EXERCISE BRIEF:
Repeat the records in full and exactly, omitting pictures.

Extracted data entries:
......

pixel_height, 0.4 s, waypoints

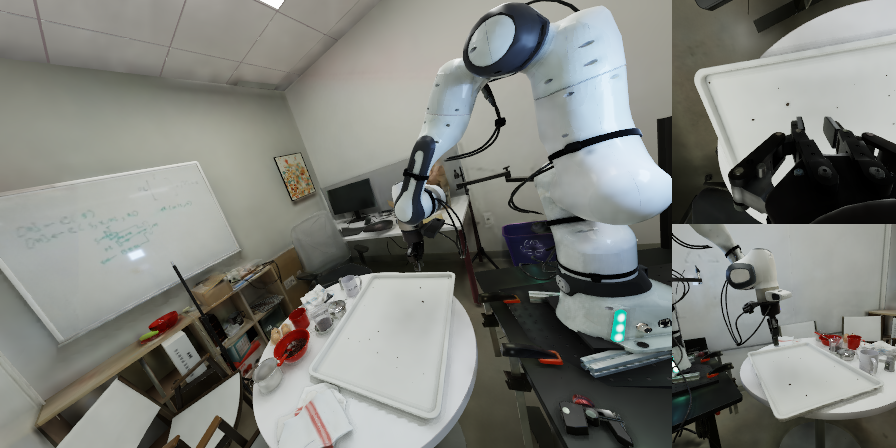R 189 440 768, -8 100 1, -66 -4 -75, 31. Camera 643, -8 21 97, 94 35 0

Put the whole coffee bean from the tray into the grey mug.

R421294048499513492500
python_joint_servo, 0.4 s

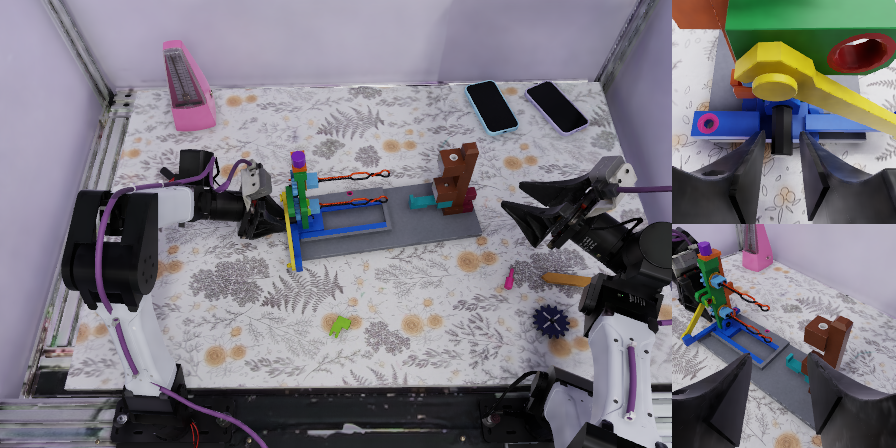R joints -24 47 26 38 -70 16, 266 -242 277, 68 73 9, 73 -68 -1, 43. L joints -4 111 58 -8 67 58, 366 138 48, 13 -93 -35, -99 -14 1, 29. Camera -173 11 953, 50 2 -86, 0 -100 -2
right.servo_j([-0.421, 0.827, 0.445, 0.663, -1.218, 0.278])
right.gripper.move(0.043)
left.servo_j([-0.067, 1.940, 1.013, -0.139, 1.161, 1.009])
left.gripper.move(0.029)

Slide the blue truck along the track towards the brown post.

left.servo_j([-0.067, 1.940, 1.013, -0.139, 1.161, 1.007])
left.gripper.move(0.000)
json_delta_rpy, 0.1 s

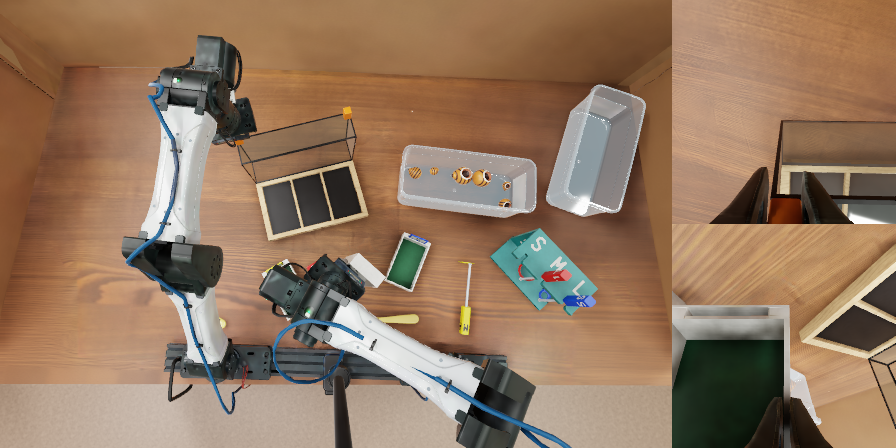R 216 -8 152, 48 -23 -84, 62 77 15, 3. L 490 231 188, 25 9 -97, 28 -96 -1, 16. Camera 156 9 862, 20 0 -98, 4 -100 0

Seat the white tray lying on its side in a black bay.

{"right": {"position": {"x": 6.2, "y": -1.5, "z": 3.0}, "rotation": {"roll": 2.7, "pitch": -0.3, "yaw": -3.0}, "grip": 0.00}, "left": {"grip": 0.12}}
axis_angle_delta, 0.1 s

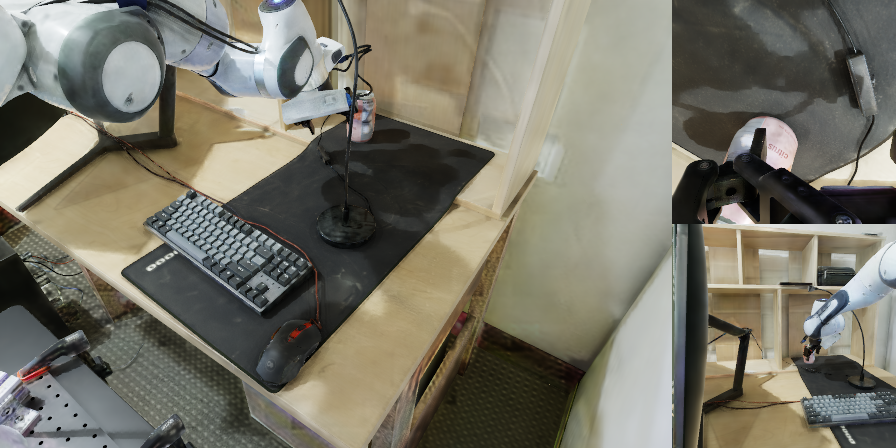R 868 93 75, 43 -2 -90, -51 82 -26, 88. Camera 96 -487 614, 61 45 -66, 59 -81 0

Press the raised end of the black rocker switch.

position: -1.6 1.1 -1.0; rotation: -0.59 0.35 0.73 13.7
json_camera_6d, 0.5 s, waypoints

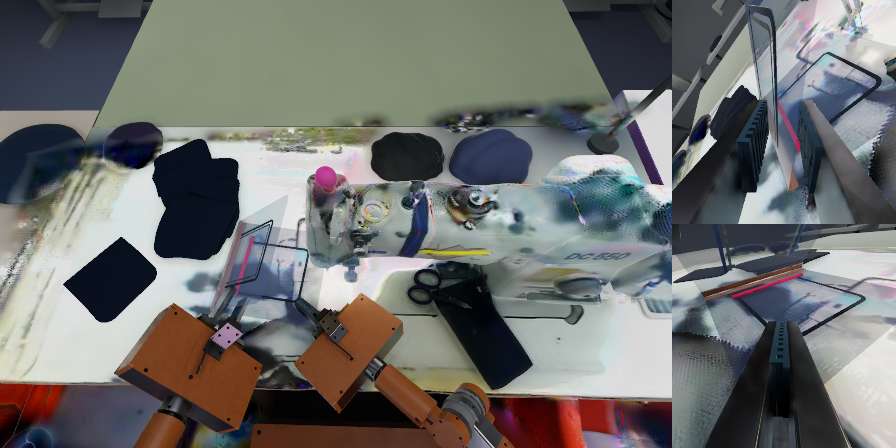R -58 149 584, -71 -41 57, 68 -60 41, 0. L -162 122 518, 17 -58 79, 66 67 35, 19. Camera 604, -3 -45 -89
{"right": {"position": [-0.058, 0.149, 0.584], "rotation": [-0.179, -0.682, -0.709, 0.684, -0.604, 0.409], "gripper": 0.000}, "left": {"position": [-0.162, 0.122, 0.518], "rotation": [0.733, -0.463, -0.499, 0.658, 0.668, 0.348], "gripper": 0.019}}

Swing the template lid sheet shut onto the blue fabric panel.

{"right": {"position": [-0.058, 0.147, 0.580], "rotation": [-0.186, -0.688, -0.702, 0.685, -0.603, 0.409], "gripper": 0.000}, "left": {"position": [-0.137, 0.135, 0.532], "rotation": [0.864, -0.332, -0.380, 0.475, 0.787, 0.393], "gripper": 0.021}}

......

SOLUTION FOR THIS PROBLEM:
pixel_height, 0.4 s, waypoints

R 189 440 768, -8 100 1, -66 -4 -75, 31. Camera 643, -8 21 97, 94 35 0

Put the whole coffee bean from the tray into the grey mug.

R421294048499513492500
python_joint_servo, 0.4 s

R joints -24 47 26 38 -70 16, 266 -242 277, 68 73 9, 73 -68 -1, 43. L joints -4 111 58 -8 67 58, 366 138 48, 13 -93 -35, -99 -14 1, 29. Camera -173 11 953, 50 2 -86, 0 -100 -2
right.servo_j([-0.421, 0.827, 0.445, 0.663, -1.218, 0.278])
right.gripper.move(0.043)
left.servo_j([-0.067, 1.940, 1.013, -0.139, 1.161, 1.009])
left.gripper.move(0.029)

Slide the blue truck along the track towards the brown post.

left.servo_j([-0.067, 1.940, 1.013, -0.139, 1.161, 1.007])
left.gripper.move(0.000)
json_delta_rpy, 0.1 s

R 216 -8 152, 48 -23 -84, 62 77 15, 3. L 490 231 188, 25 9 -97, 28 -96 -1, 16. Camera 156 9 862, 20 0 -98, 4 -100 0

Seat the white tray lying on its side in a black bay.

{"right": {"position": {"x": 6.2, "y": -1.5, "z": 3.0}, "rotation": {"roll": 2.7, "pitch": -0.3, "yaw": -3.0}, "grip": 0.00}, "left": {"grip": 0.12}}
axis_angle_delta, 0.1 s

R 868 93 75, 43 -2 -90, -51 82 -26, 88. Camera 96 -487 614, 61 45 -66, 59 -81 0

Press the raised end of the black rocker switch.

position: -1.6 1.1 -1.0; rotation: -0.59 0.35 0.73 13.7
json_camera_6d, 0.5 s, waypoints

R -58 149 584, -71 -41 57, 68 -60 41, 0. L -162 122 518, 17 -58 79, 66 67 35, 19. Camera 604, -3 -45 -89
{"right": {"position": [-0.058, 0.149, 0.584], "rotation": [-0.179, -0.682, -0.709, 0.684, -0.604, 0.409], "gripper": 0.000}, "left": {"position": [-0.162, 0.122, 0.518], "rotation": [0.733, -0.463, -0.499, 0.658, 0.668, 0.348], "gripper": 0.019}}

Swing the template lid sheet shut onto the blue fabric panel.

{"right": {"position": [-0.058, 0.147, 0.580], "rotation": [-0.186, -0.688, -0.702, 0.685, -0.603, 0.409], "gripper": 0.000}, "left": {"position": [-0.137, 0.135, 0.532], "rotation": [0.864, -0.332, -0.380, 0.475, 0.787, 0.393], "gripper": 0.021}}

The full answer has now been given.